2. Experiment with some of the psychology behind parenting to prove it to yourself. Being aware of how our minds play tricks on us can help.

Be aware that children as well as adults remember almost 100% of the negative experiences but only about 20% of the positive experiences. That is so we can learn to protect ourselves from things that hurt us. As a result, we have to overcompensate with children — for every episode of negative feedback you give a child, you have to balance that with about five episodes of positive feedback to maintain a child's confidence and desire to cooperate.

  • Prove it to yourself - name five good and five bad experiences from your childhood.
  • Do this experiment at home: Count how many times you say "no" or "stop" to your child or frown at your child during a day. Then count how many times you say "thank you" or "well done" or catch them doing something good during the day. How's your ratio?

3. Understanding evolution basics helps put things into perspective

A lot of making sense of ourselves and how we tick is based on stuff mother nature set up for us through millions of years of practice - our evolution.

In our human genetic blueprint is the capacity to learn language (that highly complex skill most of us have to communicate with each other in words, sentences, intonation, writing, etc). But a child that is not exposed to language for the first years of its life will never be able to learn language of any kind. Without the experience of the environment of language during the first three years, the brain will never be able to grow those connections required to communicate through language. There are rare cases where children have been found to have never been exposed to language, for example a girl whose mother locked her in a room for years only giving her food through a slot. She was never able to learn language thereafter.

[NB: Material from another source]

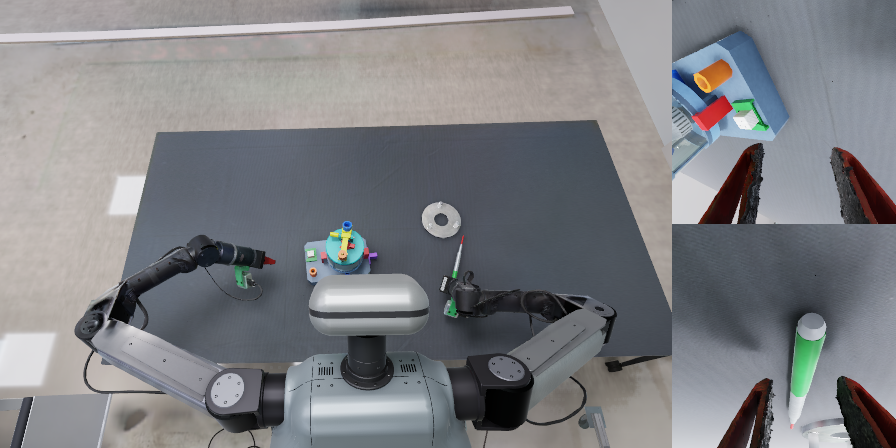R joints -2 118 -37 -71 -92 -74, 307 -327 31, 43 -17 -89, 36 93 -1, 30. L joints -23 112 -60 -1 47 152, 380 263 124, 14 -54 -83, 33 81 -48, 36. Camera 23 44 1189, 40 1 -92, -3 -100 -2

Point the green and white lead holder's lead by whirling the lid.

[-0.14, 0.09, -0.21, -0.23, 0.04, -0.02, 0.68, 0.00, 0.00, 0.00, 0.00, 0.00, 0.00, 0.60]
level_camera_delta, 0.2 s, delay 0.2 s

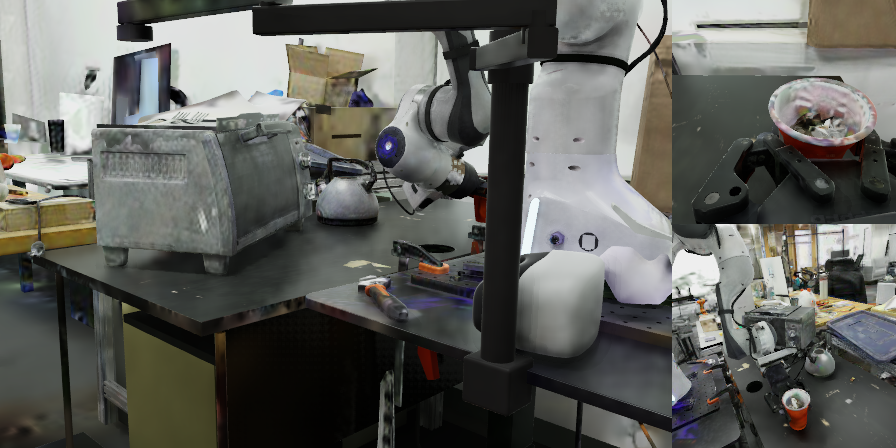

So what makes us so powerful as humans - the ability to adapt in a permanent physiological way, during that first five year window, specifically to better suit our immediate environment - is also what makes us so vulnerable to our immediate environment, our very important parents/carers.

Because our basic genetic blueprint has not changed, not evolved since the stone age, it follows that everything that we are capable of now is based on what we learn in our own lifetime, and the building blocks for that capacity to learn are set in stone in the first five years.

(Robert Winston's book, "Human Instinct" is a good exploration of our (pre-)historic motivations.)